Maurício Borges
de Apucarana
O comandante do 10º Batalhão da Polícia Militar (Apucarana), major Aparecido Fardim Rubira, determinou ontem o envio de reforço policial para Manoel Ribas (160 km ao sul de Apucarana), atendendo solicitação do prefeito Antônio Camilo (PFL). O objetivo é melhorar a atuação preventiva, diante de supostas ameaças de saques ao comércio local, que teriam sido feitas por sem-terra que ocupam, desde o dia 30, a Fazenda Santo Antônio.
O clima de tensão também leva hoje à cidade o secretário de assuntos fundiários do Estado, Antonio Carlos Coelho. ‘‘Ele vem para tentar uma desocupação pacífica com os sem-terra’’, informou o prefeito. Segundo ele, a sociedade de Manoel Ribas não aceita a ocupação de áreas produtivas e exige mais rigor do governo do Estado.
A invasão da propriedade da família Pacheco, considerada altamente produtiva, causou revolta e gerou um clima de intranquilidade entre comerciantes e proprietários rurais. A tensão aumentou no fim de semana, depois que o prefeito Antônio Camilo (PFL) negou-se a atender uma lista de reivindicações apresentada pelos cerca de 200 sem-terra que invadiram a área.

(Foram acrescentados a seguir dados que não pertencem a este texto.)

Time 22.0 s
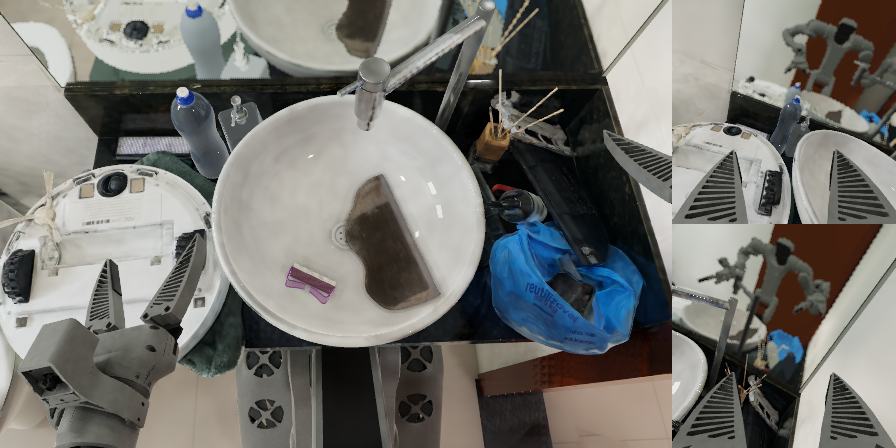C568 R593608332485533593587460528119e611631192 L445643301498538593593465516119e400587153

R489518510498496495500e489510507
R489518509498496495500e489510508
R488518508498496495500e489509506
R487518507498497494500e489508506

Além de lonas, pregos e madeiras, uma comissão do MST também exigia gêneros alimentícios e assistência médica. Diante da negativa, surgiram na cidade comentários de que poderiam ocorrer saques. Segundo o capitão José Carlos Xavier, comandante da companhia da PM em Ivaiporã, a princípio serão mais 10 policiais em Manoel Ribas, a partir de hoje. ‘‘Eles ficarão baseados no destacamento da PM local, dispondo de veículos para intensificar o policiamento preventivo’’, anunciou o capitão Xavier.
Camilo ressaltou que o município tem dado apoio aos assentados das fazendas Itaúna e Caçula, mantendo professores, assistência médica e destinando alimentos porque se tratavam de áreas improdutivas.